Kemiskinan Absolut Kemiskinan absolut atau mutlak berkaitan dengan standar
hidup minimum suatu masyarakat yang diwujudkan dalam bentuk garis
kemiskinan (poverty line) yang sifatnya tetap tanpa dipengaruhi oleh keadaan
ekonomi suatu masyarakat. Garis Kemiskinan (poverty line) adalah kemampuan
seseorang atau keluarga memenuhi kebutuhan hidup standar pada suatu waktu
dan lokasi tertentu untuk melangsungkan hidupnya. Pembentukan garis
kemiskinan tergantung pada defenisi mengenai standar hidup minimum.

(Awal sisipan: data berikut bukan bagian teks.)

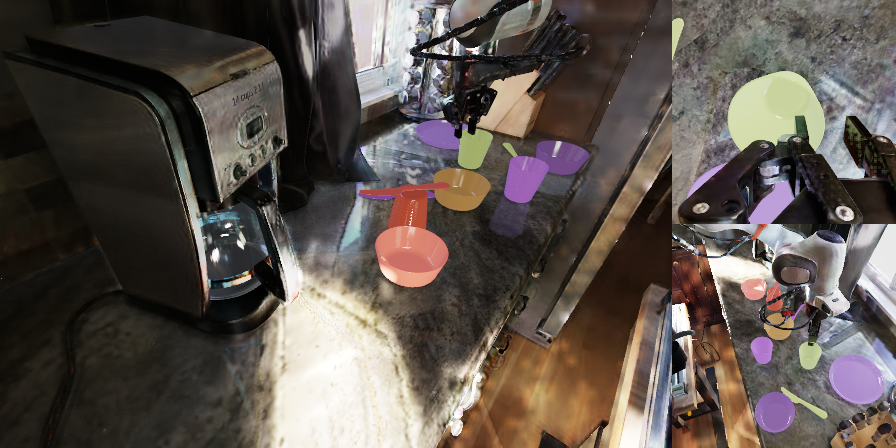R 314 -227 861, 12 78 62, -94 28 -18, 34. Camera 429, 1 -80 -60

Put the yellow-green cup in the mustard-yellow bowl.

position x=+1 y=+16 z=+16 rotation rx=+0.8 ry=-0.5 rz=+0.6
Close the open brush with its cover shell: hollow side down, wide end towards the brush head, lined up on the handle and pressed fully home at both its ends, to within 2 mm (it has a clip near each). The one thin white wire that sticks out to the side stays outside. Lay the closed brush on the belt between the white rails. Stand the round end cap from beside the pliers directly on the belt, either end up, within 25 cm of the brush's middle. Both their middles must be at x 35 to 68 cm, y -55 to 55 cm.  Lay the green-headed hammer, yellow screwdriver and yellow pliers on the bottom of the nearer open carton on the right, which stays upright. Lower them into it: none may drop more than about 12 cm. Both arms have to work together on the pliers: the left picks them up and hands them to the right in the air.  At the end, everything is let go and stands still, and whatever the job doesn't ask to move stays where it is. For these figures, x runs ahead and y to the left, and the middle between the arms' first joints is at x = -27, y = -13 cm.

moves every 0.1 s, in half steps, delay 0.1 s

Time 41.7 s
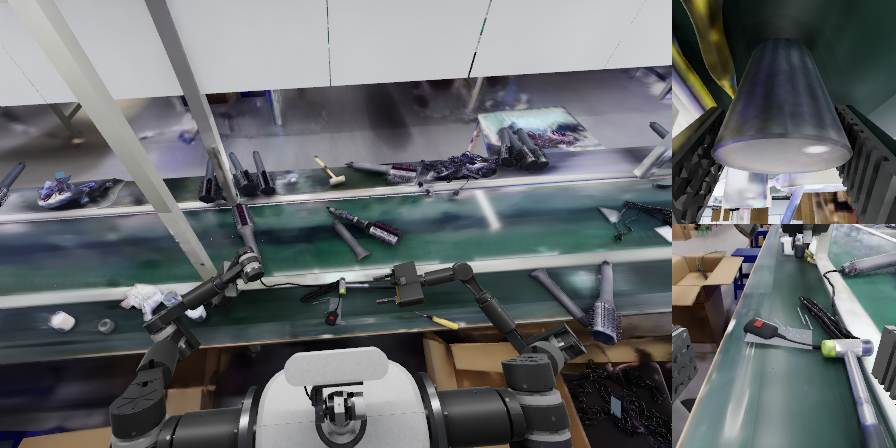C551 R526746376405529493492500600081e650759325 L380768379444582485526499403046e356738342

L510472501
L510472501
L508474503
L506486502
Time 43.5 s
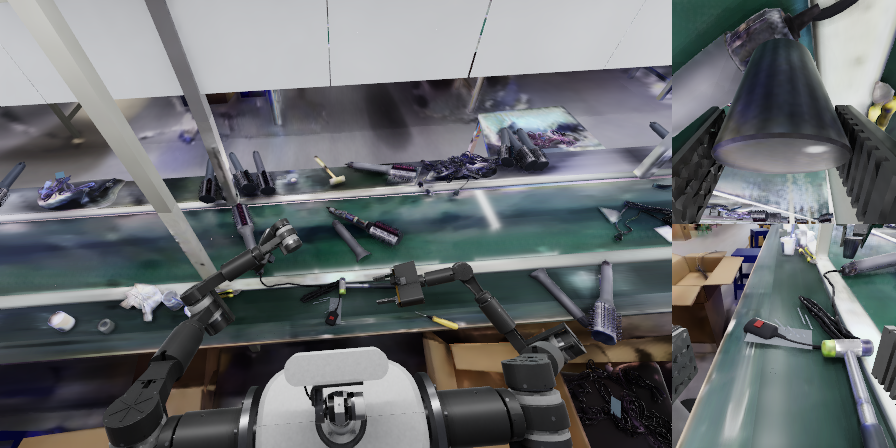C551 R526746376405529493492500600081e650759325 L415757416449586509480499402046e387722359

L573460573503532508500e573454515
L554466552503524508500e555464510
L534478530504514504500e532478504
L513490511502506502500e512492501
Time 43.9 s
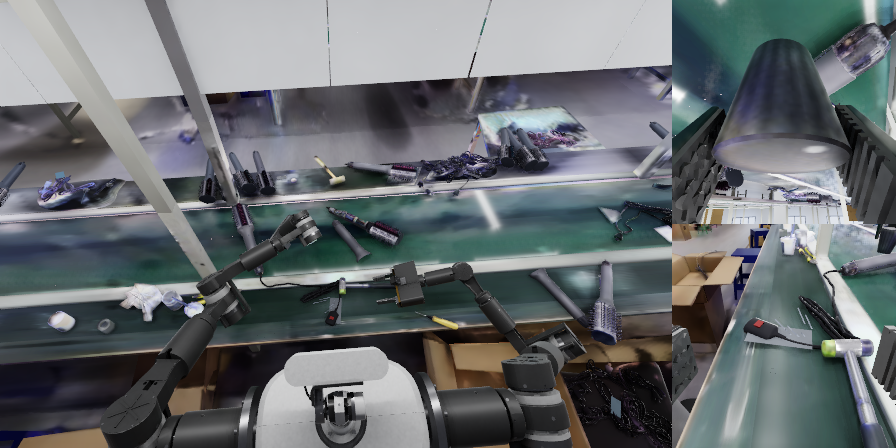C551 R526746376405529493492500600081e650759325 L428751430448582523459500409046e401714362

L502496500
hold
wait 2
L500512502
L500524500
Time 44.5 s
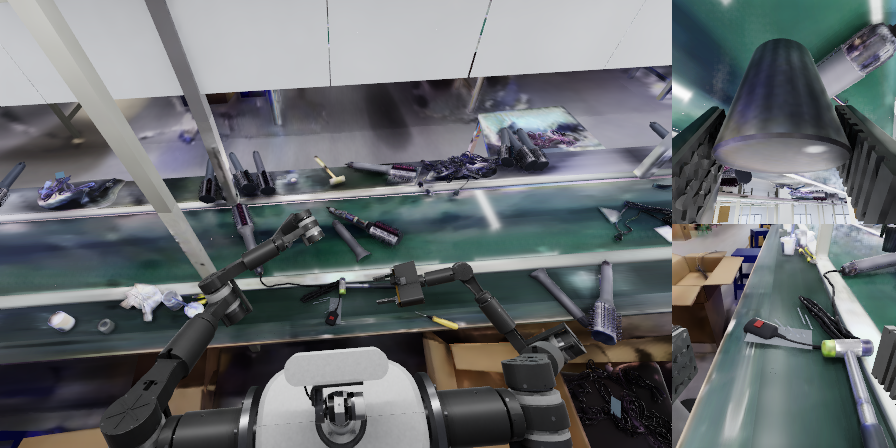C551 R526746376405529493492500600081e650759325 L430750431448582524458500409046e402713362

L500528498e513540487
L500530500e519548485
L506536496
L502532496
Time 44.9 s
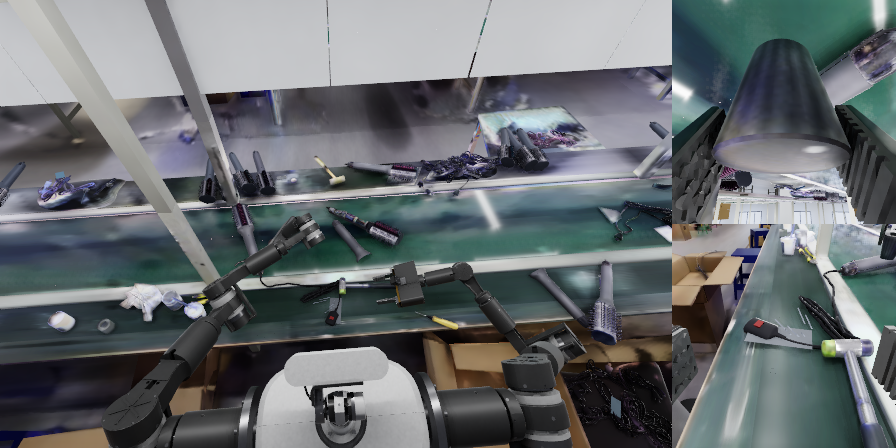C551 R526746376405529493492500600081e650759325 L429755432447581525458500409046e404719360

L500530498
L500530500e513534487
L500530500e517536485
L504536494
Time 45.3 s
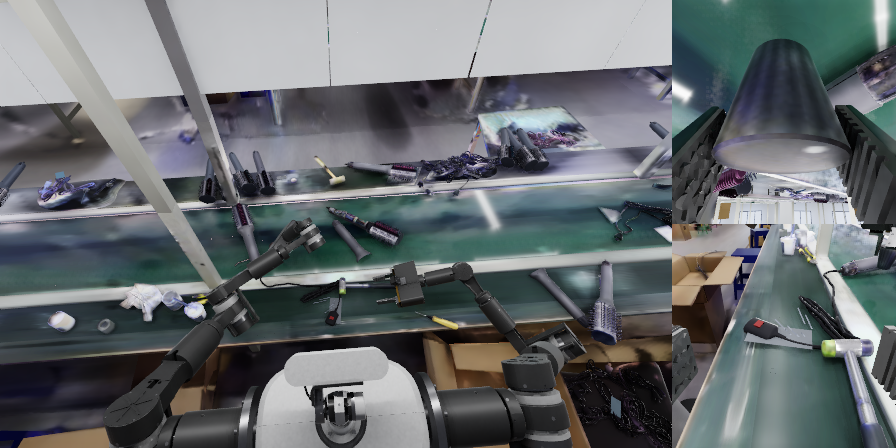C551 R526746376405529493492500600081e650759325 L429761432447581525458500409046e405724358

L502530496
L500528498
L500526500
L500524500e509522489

Sehingga
kemiskinan abosolut ini bisa diartikan dari melihat seberapa jauh perbedaan
antara tingkat pendapatan seseorang dengan tingkat pendapatan yang dibutuhkan
untuk memenuhi kebutuhan dasarnya. Tingkat pendapatan minimum merupakan
pembatas antara keadaan miskin dengan tidak miskin.
Dapat disimpulkan secara umum bahwa kemiskinan absolut adalah kondisi
kemiskinan yang terburuk yang diukur dari tingkat kemampuan suatu keluarga
dalam membiayai kebutuhan yang paling minimal untuk dapat hidup sesuai
dengan taraf hidup kemanusiaan yang paling rendah. Oleh karena itu, penelitian
ini selanjutnya mengacu kepada defenisi kemiskinan tersebut.
Kemiskinan Relatif Kemiskinan relatif pada dasarnya menunjuk pada perbedaan
relatif tingkat kesejahteraan antar kelompok masyarakat. Mereka yang berada
dilapis terbawah dalam persentil derajat kemiskinan suatu masyarakat
digolongkan sebagai penduduk miskin. Dalam kategori seperti ini, dapat saja
mereka yang digolongkan sebagai miskin sebenarnya sudah dapat mencukupi hak
dasarnya, namun tingkat keterpenuhannya berada dilapisan terbawah.
Kemiskinan menurut Edi Suharto dalam Abdul Hakim (2002:219) adalah
ketidaksamaan kesempatan untuk mengakumulasi basis kekuasaan sosial. Basis
kekuasaan sosial meliputi:
1. Sumber keuangan (mata pencaharian, kredit, modal)
2. Modal produktif atau asset (tanah, perumahan, kesehatan, alat produksi)
3. Jaringan sosial untuk memperoleh pekerjaan, barang, dan jasa.
4. Organisasi sosial dan politik yang digunakan untuk mencapai kepentingan
bersama.
5. Informasi yang berguna untuk kemajuan hidup.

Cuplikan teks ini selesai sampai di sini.